Lincoln Aftergood, Opinion Editor

When CESJDS administrators stated that there would be no high school final exams this year, many students felt relieved. Yet this is a short-sighted view. Finals allow students to retain the information they learned and prepare them for future college tests.

Exams are administered at the end of the school year to test students’ acquisition of knowledge. They compel students to review what they have learned and to revisit what they might not have understood before. They give students a second chance at learning.

Without the final exam, one important incentive for students to study and review previous instruction is eliminated. Because of this, many people will forget what they have learned soon after it was taught.
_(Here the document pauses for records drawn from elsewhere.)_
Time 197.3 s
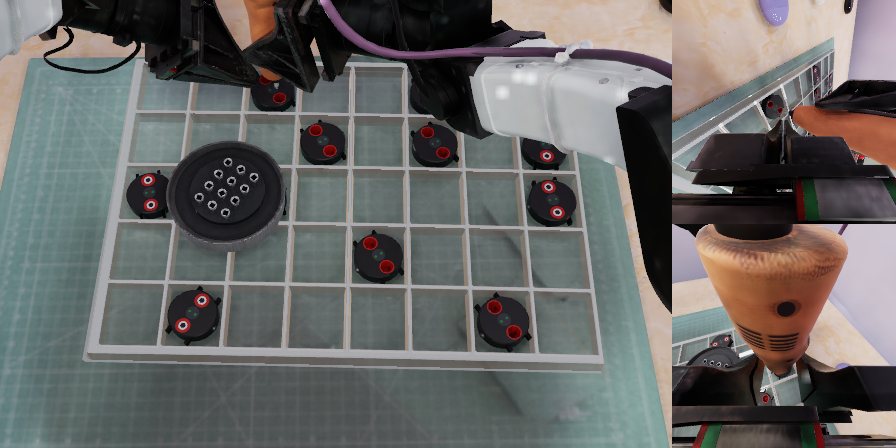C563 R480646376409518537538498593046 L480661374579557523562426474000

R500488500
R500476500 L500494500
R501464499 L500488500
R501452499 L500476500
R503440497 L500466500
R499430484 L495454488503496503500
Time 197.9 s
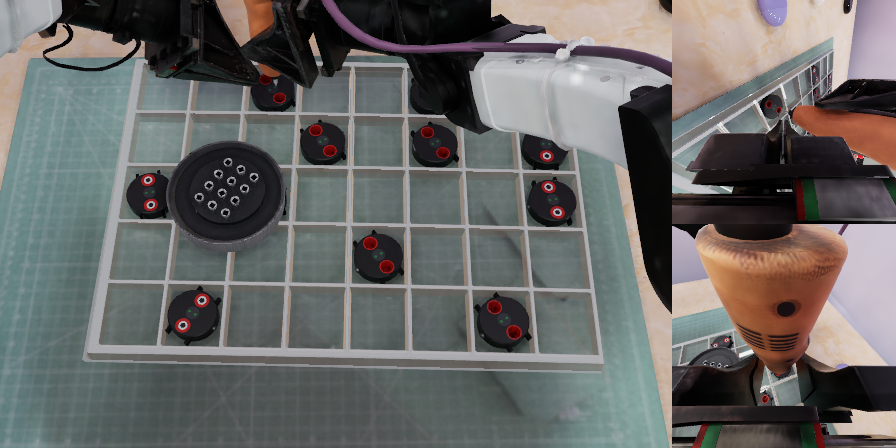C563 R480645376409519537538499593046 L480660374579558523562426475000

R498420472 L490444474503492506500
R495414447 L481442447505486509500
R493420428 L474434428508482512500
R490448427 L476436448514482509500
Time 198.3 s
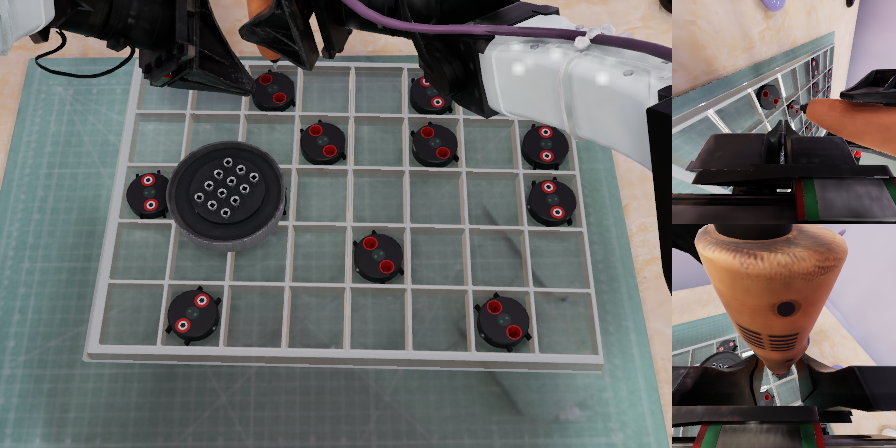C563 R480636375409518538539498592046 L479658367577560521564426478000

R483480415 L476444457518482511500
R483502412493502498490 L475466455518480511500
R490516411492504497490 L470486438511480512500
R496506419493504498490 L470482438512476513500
This sets them up for failure in the future when they encounter a topic that requires them to build upon what they previously studied.

However, this natural cycle of learning and forgetting can be broken by the intensive studying that the final test encourages. As students attempt to retain information by preparing for the final, they try out different strategies. Eventually they may discover a few that work effectively.

Acquiring practical study strategies can often mean the difference between doing well in a class or not. Learning through studying for finals would help JDS students immensely in their academic pursuits.

Along with learning how to study intensively, finals teach students how to efficiently take long tests. JDS finals are all two hours long, which is useful practice for students on their way to college. Finals are the one opportunity for students to really experience exams similar to those they will likely encounter in their university classes.

JDS finals are also worth 10% of a student’s overall grade in a class. Administering a test that is so significant for students’ grades helps the students learn how to cope with the stress of large assignments. It gives them a chance to learn how to deal with their stress in a healthy manner. Eliminating the final would only leave them unprepared for the challenges they will have to face in the future.

People like to complain that finals are stressful, and they are right. But they fail to consider the alternative. It would be much more stressful to arrive in college without the kind of testing experience that finals provide, and then to do poorly on the first few tests. Compared to college, these exams have much lower stakes.

For the past two years, JDS has not held finals because of COVID-19. While it is unfortunate that the exams had to be canceled, it was understandable. However, these unusual circumstances should not lead JDS to eliminate finals altogether. Upon the return of normalcy, final exams should once again become standard practice because they provide valuable experience for high school students.